ECLI:NL:RVS:2019:3132
Raad van State
- Hoger beroep
- N. Verheij
- Rechtspraak.nl
Hoger beroep vreemdelingenrecht inzake verblijfsvergunning asiel
Op 11 september 2019 heeft de Afdeling bestuursrechtspraak van de Raad van State uitspraak gedaan in een hoger beroep van twee vreemdelingen tegen een eerdere uitspraak van de rechtbank Den Haag. De vreemdelingen hadden op 2 mei 2019 aanvragen ingediend voor een verblijfsvergunning asiel voor bepaalde tijd, maar deze aanvragen werden door de staatssecretaris van Justitie en Veiligheid buiten behandeling gesteld. De rechtbank verklaarde op 5 juli 2019 de beroepen van de vreemdelingen ongegrond. Hierop hebben de vreemdelingen, vertegenwoordigd door hun advocaat mr. A.J.P. Lemmen, hoger beroep ingesteld.

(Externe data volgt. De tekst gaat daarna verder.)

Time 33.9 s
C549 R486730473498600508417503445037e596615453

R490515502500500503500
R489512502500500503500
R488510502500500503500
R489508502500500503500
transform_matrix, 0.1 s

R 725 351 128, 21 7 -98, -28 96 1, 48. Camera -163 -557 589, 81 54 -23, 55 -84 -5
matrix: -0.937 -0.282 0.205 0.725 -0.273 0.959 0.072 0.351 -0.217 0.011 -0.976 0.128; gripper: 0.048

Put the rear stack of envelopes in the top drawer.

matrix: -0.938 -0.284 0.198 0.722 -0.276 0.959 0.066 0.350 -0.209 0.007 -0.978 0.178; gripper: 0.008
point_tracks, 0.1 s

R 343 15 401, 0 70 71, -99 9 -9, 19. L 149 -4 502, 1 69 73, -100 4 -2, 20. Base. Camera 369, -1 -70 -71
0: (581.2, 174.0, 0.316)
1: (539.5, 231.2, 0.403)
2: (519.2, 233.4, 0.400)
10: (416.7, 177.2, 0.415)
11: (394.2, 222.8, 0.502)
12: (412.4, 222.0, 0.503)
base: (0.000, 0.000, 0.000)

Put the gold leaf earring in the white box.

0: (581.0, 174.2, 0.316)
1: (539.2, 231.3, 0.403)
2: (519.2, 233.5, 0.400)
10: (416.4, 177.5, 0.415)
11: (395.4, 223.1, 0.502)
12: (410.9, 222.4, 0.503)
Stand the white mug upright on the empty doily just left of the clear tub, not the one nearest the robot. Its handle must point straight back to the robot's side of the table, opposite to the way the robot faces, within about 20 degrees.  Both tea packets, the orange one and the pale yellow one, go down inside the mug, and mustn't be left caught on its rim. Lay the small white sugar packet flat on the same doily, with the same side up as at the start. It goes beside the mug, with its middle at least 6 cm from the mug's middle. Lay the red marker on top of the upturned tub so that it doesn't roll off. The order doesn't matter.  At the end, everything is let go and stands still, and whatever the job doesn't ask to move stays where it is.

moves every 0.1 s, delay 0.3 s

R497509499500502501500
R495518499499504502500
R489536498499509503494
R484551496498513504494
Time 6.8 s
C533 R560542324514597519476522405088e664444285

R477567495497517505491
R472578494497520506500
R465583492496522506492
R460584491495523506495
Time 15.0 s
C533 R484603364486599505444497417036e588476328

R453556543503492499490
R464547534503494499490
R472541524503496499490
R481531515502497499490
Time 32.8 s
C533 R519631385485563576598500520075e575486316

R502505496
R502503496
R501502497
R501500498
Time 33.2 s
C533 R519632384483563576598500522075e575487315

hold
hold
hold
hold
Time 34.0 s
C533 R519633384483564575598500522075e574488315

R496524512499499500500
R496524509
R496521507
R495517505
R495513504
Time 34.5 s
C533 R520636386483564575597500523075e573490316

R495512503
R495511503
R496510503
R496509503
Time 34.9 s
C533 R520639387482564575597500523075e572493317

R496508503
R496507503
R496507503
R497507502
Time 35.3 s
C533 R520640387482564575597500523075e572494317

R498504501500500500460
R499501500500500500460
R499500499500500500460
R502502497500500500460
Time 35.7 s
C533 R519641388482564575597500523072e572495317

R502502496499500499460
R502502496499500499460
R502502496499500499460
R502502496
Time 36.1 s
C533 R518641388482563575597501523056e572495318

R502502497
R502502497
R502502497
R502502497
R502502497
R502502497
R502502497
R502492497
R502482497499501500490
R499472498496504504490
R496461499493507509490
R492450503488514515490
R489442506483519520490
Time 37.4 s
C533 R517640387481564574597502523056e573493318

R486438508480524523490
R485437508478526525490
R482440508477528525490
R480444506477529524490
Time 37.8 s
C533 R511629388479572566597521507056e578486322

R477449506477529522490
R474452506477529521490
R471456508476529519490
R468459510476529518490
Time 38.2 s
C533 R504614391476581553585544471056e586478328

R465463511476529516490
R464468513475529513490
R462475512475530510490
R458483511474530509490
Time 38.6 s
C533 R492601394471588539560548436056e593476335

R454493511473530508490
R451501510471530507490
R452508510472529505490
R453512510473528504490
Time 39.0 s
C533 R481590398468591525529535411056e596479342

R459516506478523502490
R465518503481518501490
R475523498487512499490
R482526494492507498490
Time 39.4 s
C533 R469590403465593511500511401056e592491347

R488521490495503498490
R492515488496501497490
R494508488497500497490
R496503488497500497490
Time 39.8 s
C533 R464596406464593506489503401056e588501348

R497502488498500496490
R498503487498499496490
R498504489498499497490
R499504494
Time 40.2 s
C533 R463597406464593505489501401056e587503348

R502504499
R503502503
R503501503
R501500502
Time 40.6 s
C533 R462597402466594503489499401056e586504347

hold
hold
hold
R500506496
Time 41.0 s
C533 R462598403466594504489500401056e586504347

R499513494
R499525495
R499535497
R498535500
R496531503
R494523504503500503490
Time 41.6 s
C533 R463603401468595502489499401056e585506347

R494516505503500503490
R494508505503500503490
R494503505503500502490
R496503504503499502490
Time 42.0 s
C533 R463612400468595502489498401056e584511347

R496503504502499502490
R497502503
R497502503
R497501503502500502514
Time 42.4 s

De Afdeling bestuursrechtspraak heeft in haar overwegingen vastgesteld dat het hoger beroep zich niet richt tegen de uitspraak van de rechtbank, omdat de vreemdelingen niet hebben uitgelegd waarom zij de uitspraak onjuist achten. Hierdoor kon de Afdeling geen inhoudelijk oordeel vellen over het hoger beroep, zoals vereist volgens artikel 85 van de Vreemdelingenwet 2000. De Afdeling heeft geconcludeerd dat het hoger beroep kennelijk niet-ontvankelijk is, wat betekent dat de zaak niet verder in behandeling wordt genomen. De staatssecretaris is niet verplicht om de proceskosten te vergoeden.
De uitspraak is openbaar gedaan op 11 september 2019, en de beslissing is vastgesteld door mr. N. Verheij, lid van de enkelvoudige kamer, in aanwezigheid van mr. R.C.S. Bakker, griffier.